まずは想定できる不備について事前に知っておこう
医療費通知の不備は大きく分けて2つあります。それぞれのケースについて見ていきましょう。
(1)医療費通知そのものに不備がある場合
医療費控除を受ける際に、添付書類と認められる医療費通知は次の6項目を漏れなく記載している必要があります。
① 被保険者等の氏名
② 療養を受けた年月
③ 療養を受けた者
④ 療養を受けた病院、診療所、薬局等の名称
⑤ 被保険者等が支払った医療費の額
⑥ 保険者等の名称
たとえば、⑤被保険者が支払った医療費の額が空欄の場合、医療費控除の条件を満たしません。その場合、保険診療の領収書を保存しなければなりません。
(2)医療費通知の遅れ、平成29年分が網羅されていない場合
保険組合によっては、確定申告書の提出期限(3月15日)より後に被保険者へ送付したり、平成29年12月分まで網羅されていなかったりします。たとえば、翌年2月に送付される医療費通知が平成29年10月分までしか記載されていない場合は、領収書の保存が不要なのは同月分(10月分)まであり、11月分以降は医療費の領収書を保存する必要があります。
医療費通知の不備に対しては領収書を活用しよう
医療費通知が不備である以上、医療費の領収書が必要となります。具体的な対処法について解説します。

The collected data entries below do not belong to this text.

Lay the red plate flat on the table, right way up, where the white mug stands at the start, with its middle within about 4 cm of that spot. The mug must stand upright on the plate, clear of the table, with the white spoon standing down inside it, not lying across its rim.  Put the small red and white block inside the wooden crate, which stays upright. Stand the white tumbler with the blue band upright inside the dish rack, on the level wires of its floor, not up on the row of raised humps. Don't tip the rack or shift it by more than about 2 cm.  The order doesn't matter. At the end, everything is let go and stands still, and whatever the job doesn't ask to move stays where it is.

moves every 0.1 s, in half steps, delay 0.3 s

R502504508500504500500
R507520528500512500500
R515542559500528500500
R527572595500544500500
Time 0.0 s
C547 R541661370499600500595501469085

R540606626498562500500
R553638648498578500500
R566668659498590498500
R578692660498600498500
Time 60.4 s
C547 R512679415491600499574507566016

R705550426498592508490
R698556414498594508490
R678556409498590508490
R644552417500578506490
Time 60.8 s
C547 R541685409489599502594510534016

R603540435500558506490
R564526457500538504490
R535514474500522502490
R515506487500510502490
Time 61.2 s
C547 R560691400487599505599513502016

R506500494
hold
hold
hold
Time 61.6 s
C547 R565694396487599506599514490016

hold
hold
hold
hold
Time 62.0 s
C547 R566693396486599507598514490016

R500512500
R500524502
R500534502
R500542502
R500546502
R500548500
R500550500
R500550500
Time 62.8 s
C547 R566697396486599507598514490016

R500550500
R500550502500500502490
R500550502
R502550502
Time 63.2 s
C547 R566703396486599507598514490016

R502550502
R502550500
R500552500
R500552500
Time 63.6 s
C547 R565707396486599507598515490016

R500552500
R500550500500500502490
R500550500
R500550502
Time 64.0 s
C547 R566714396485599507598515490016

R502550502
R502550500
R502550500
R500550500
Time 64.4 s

(1)確実なのは領収書から医療費控除の明細書へ記入すること
原則は医療費控除の明細書へ記入して領収書を保存することです。この方法なら医療費通知の内容に関係なく、確実に医療費控除は認められます。
(2)医療費通知を明細書代わりに代用すること
医療費通知の「④療養を受けた病院、診療所、薬局等の名称」が空欄の場合、自分で記入して補えば、医療費控除の明細書へ記入する手間が省けます。しかし、添付書類として認められる医療費通知の条件を満たしているわけではないため、領収書の保存は必要です。
(3)医療費の領収書を添付・提示すること
平成29年~平成31年分の医療費控除までは認められる方法です。
まとめ
医療費通知により、保険組合が保険診療の医療費の集計を代行し、領収書の保存が必要なくなれば、医療費控除の確定申告は簡単になります。しかし、すべての保険組合が税法上の条件を満たす医療費通知を発行してくれるわけではありません。そのため、平成29年分の医療費控除については、領収書の保存は必要であり、自分で医療費を計算するものと考えた方が良いでしょう。医療費通知の記載内容が完ぺきになるまでは、医療費の領収書は大切に保管しましょう。